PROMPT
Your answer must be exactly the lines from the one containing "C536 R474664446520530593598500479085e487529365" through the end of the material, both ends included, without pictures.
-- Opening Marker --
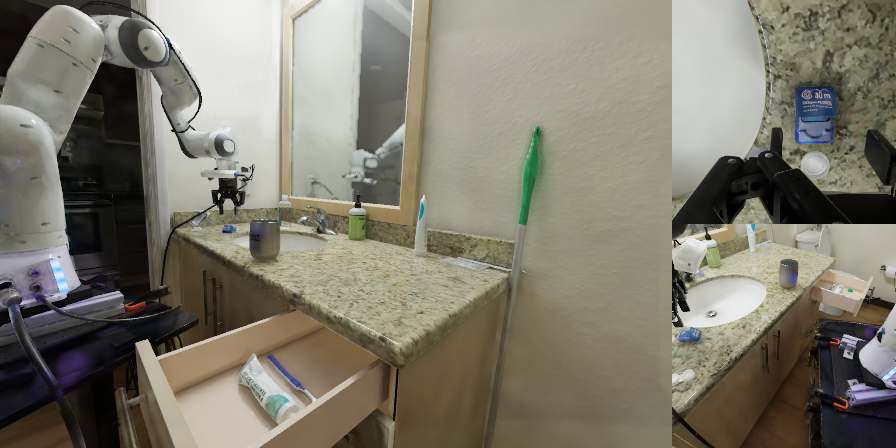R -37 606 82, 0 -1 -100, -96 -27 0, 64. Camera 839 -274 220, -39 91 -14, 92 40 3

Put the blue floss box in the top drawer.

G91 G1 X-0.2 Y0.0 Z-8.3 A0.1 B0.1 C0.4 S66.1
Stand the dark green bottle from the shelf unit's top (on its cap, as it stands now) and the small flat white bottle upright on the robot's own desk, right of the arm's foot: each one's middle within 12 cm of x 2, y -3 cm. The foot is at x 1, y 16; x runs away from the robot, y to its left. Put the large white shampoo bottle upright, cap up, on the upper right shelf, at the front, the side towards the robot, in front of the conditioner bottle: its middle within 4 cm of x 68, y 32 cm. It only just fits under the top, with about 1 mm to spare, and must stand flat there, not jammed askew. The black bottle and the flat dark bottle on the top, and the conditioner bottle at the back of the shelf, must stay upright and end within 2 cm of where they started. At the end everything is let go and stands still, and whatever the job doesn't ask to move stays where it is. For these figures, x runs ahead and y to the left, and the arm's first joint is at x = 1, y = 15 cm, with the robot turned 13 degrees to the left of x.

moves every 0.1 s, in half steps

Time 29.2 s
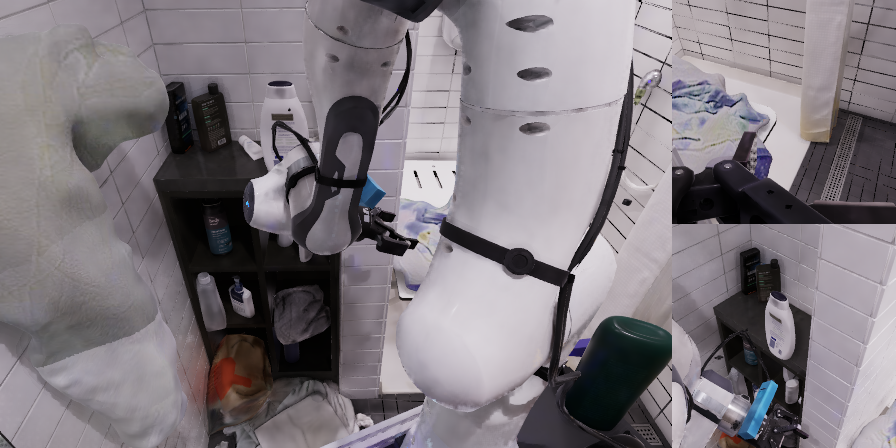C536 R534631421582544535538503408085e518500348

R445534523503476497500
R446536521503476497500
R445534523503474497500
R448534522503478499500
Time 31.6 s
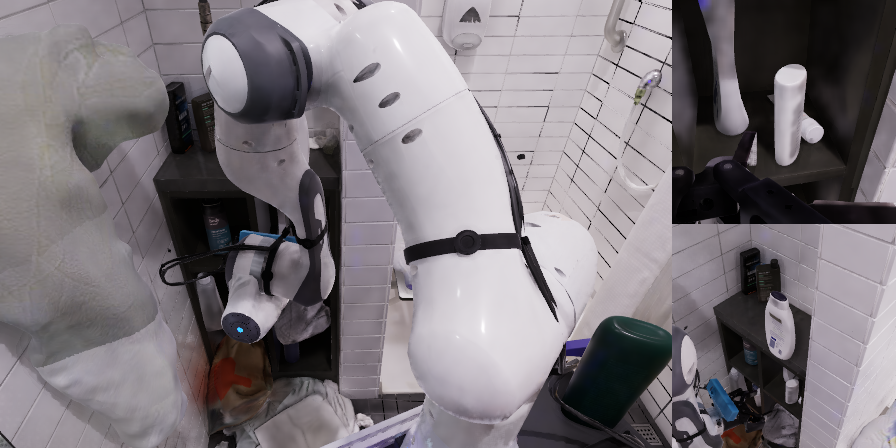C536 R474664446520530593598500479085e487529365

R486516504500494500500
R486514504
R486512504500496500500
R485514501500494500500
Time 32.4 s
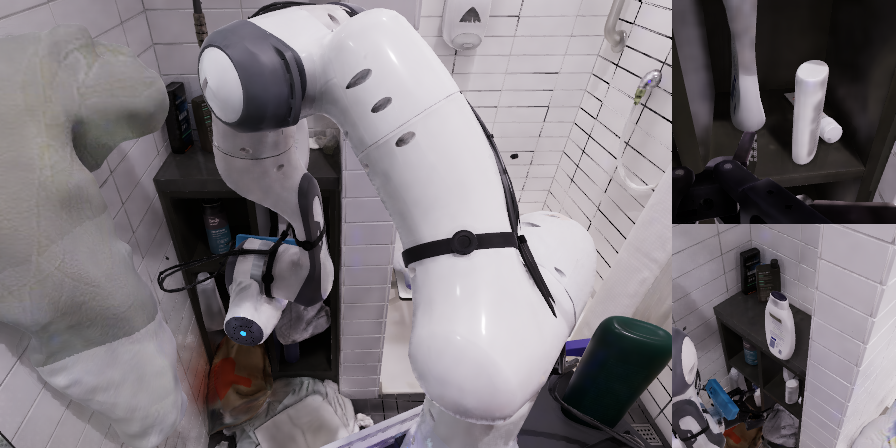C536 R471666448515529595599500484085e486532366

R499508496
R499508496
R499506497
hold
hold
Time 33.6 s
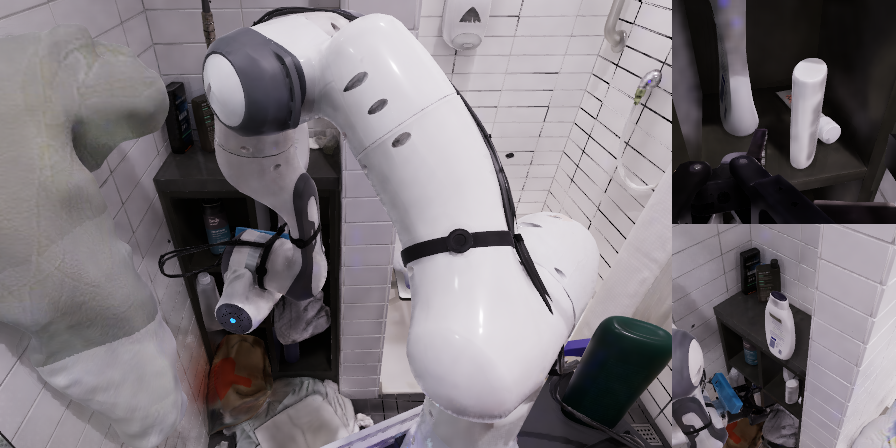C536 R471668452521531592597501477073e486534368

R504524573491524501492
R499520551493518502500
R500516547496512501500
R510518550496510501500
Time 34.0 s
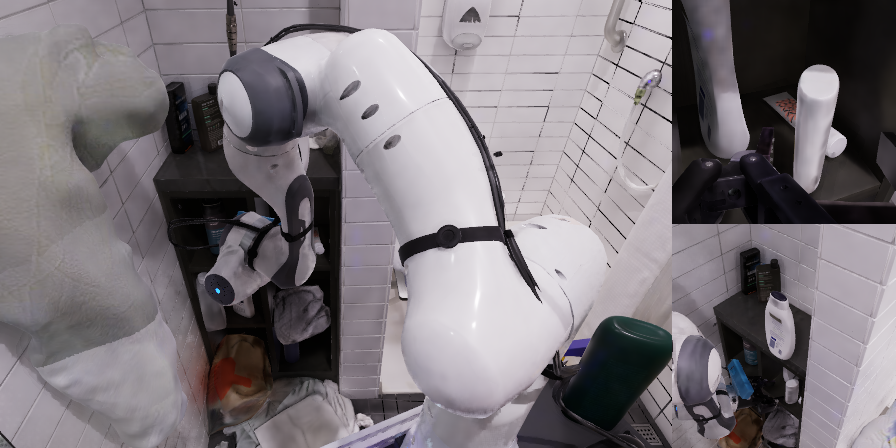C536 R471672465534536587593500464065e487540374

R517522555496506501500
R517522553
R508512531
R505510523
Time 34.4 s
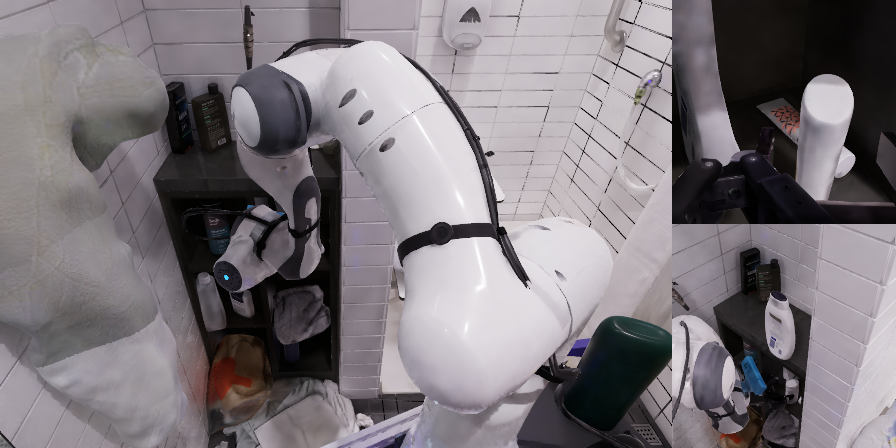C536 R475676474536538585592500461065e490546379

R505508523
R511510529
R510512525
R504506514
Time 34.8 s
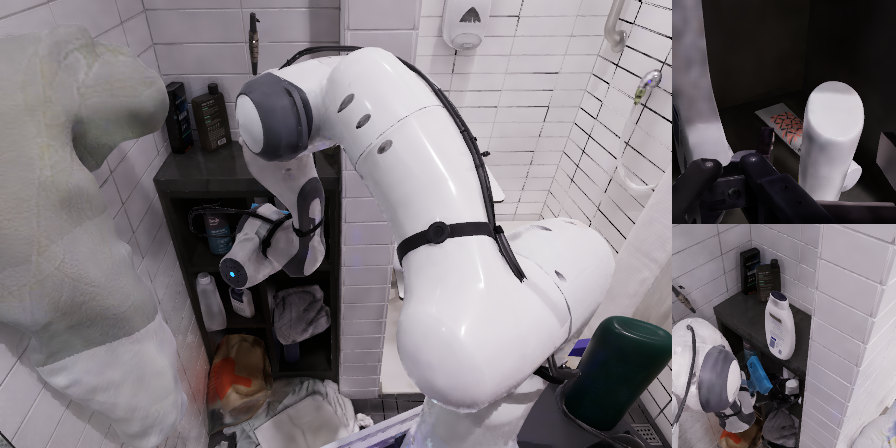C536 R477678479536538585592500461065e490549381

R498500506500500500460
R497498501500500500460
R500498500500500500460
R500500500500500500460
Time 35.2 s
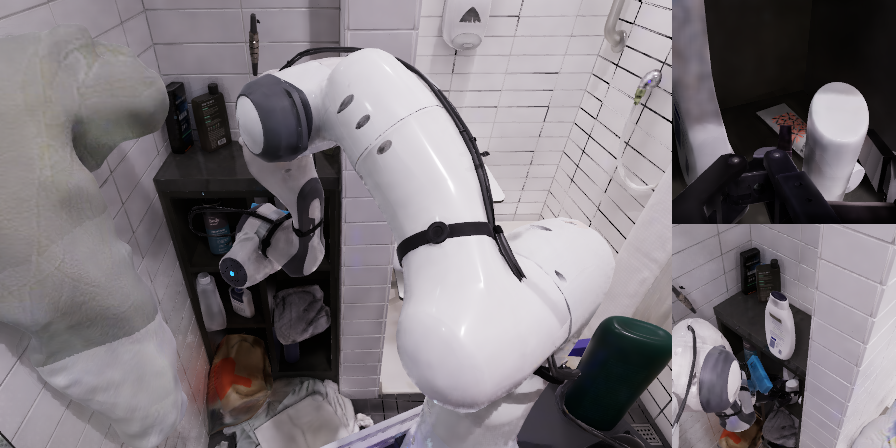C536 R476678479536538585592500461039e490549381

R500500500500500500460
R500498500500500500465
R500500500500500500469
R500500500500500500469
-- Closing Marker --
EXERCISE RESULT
C536 R474664446520530593598500479085e487529365

R486516504500494500500
R486514504
R486512504500496500500
R485514501500494500500
Time 32.4 s
C536 R471666448515529595599500484085e486532366

R499508496
R499508496
R499506497
hold
hold
Time 33.6 s
C536 R471668452521531592597501477073e486534368

R504524573491524501492
R499520551493518502500
R500516547496512501500
R510518550496510501500
Time 34.0 s
C536 R471672465534536587593500464065e487540374

R517522555496506501500
R517522553
R508512531
R505510523
Time 34.4 s
C536 R475676474536538585592500461065e490546379

R505508523
R511510529
R510512525
R504506514
Time 34.8 s
C536 R477678479536538585592500461065e490549381

R498500506500500500460
R497498501500500500460
R500498500500500500460
R500500500500500500460
Time 35.2 s
C536 R476678479536538585592500461039e490549381

R500500500500500500460
R500498500500500500465
R500500500500500500469
R500500500500500500469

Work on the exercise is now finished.